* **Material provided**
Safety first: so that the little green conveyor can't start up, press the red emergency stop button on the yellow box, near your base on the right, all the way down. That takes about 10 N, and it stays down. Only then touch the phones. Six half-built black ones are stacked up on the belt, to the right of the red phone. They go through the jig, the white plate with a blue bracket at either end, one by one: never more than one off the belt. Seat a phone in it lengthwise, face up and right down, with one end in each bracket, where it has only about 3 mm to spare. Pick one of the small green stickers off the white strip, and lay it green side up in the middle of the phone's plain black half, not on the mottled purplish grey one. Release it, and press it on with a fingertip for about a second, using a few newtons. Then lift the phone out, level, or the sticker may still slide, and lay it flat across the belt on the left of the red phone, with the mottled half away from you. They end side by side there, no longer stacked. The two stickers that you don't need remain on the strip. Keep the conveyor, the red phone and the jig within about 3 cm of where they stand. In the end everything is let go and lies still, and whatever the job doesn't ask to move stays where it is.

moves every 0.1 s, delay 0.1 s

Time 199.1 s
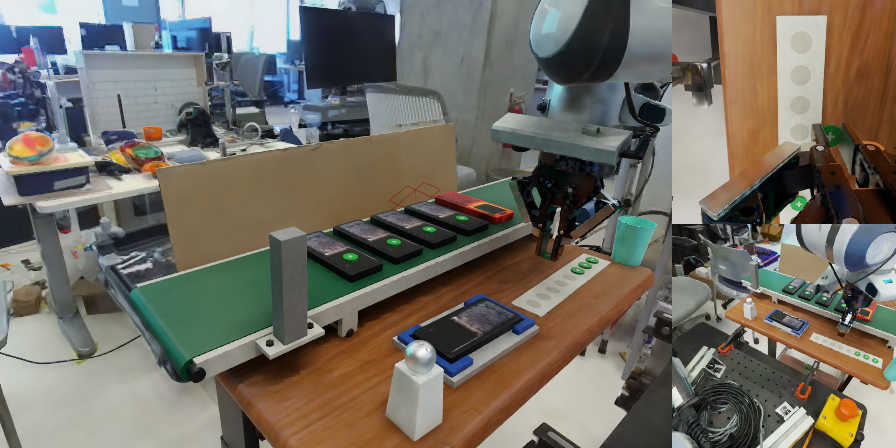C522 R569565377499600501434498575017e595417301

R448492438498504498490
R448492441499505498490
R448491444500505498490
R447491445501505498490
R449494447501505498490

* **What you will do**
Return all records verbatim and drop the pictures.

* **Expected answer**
Safety first: so that the little green conveyor can't start up, press the red emergency stop button on the yellow box, near your base on the right, all the way down. That takes about 10 N, and it stays down. Only then touch the phones. Six half-built black ones are stacked up on the belt, to the right of the red phone. They go through the jig, the white plate with a blue bracket at either end, one by one: never more than one off the belt. Seat a phone in it lengthwise, face up and right down, with one end in each bracket, where it has only about 3 mm to spare. Pick one of the small green stickers off the white strip, and lay it green side up in the middle of the phone's plain black half, not on the mottled purplish grey one. Release it, and press it on with a fingertip for about a second, using a few newtons. Then lift the phone out, level, or the sticker may still slide, and lay it flat across the belt on the left of the red phone, with the mottled half away from you. They end side by side there, no longer stacked. The two stickers that you don't need remain on the strip. Keep the conveyor, the red phone and the jig within about 3 cm of where they stand. In the end everything is let go and lies still, and whatever the job doesn't ask to move stays where it is.

moves every 0.1 s, delay 0.1 s

Time 199.1 s
C522 R569565377499600501434498575017e595417301

R448492438498504498490
R448492441499505498490
R448491444500505498490
R447491445501505498490
R449494447501505498490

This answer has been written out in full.